Chances are you’ve seen an infographic showing the huge return on investment that a college degree offers.

But a new study entitled “Dropouts, Taxes and Risk” suggests that the ROI on college isn’t as great as it seems. This is because many studies evaluate the best possible outcome of a college education, failing to account for risks such as dropouts, taxes, and 5 to 6 year graduation rates which often plague students with debt and/or an uncompleted degree.

These risks suggest that college “is a stepping stone—not a ticket—to the middle class.”

Such a statement underscores why many Americans have begun to shy away from college and instead search for alternatives to higher education.

One of the most popular alternatives is an apprenticeship.

As one can infer from a recent U.S. News & World Report article, the benefits for students are numerous:

  • Hands on training and education – Apprenticeships combine classroom time and real life experience for a usable, on-the-job training experience.
  • A minimization of student loan debt – Since classroom time and training are often at the employer’s expense, students gain valuable knowledge without spending a fortune to do so.
  • The ability to earn a decent income while learning – Apprenticeship employers not only pick up the training tab, they also pay their trainees for their labor while they learn.
  • The immediate offer of a job when training ends – Because of the time and money they’ve invested in their trainees, employers are often willing and eager to give them an established position in the company.
  • A higher starting salary – Many apprenticeship graduates jump right into earning an average middle-class wage, thus avoiding the unpaid internships and entry level jobs which many inexperienced college graduates land.

But an apprenticeship doesn’t just benefit the student, it also benefits the employer by:

  • Building employee loyalty – When an employer has invested lots of time and money into a trainee, the natural inclination is to reciprocate the favor.
  • Creating a skilled workforce – Many companies are discovering that high school and college are not equipping the next generation with adequate skills.

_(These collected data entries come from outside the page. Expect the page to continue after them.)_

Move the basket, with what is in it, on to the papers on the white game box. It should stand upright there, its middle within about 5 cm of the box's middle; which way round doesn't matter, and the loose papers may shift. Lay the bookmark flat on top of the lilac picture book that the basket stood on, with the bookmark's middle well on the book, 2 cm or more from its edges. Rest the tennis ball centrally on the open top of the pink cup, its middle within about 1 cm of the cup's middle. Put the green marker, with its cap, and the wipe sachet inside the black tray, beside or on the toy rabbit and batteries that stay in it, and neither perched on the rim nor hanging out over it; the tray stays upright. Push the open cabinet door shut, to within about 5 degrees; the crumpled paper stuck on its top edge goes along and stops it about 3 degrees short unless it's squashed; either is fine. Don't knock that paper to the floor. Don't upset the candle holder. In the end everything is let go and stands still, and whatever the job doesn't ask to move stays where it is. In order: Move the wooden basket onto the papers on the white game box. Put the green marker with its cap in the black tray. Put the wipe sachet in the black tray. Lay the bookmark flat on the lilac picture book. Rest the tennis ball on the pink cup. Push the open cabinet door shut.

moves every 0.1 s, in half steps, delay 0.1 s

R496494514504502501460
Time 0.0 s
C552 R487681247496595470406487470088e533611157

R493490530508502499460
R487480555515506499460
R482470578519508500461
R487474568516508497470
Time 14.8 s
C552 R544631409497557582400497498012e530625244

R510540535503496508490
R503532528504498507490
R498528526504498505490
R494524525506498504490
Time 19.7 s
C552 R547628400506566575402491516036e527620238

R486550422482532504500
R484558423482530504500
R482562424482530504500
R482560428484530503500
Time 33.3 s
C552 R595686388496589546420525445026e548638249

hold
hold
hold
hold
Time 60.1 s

A company which personally trains an employee gives him the exact skills he needs to successfully complete the job.
  • Replacing the baby-boom generation – When baby boomers retire in the next few years, many skilled jobs will be scrambling for workers. Skilled apprenticeship training can fill that gap.
  • Increasing U.S. economic competition and advantage – American companies are realizing that skilled labor is hard to find. Europe has been taking on this same problem by adopting apprenticeship training. Why let the U.S. fall behind the rest of the world just because we are married to the idea of a college education?

Given these benefits, it’s no wonder that the U.S. Labor Secretary recently deemed apprenticeships – not college – “a remarkably successful pathway to the middle class.”

The times, they are a-changin’! If students, parents, businesses, and even political leaders want to keep up with – and maybe even get ahead of – the times, it seems it would be wise to pursue the creation of more apprenticeship programs and opportunities.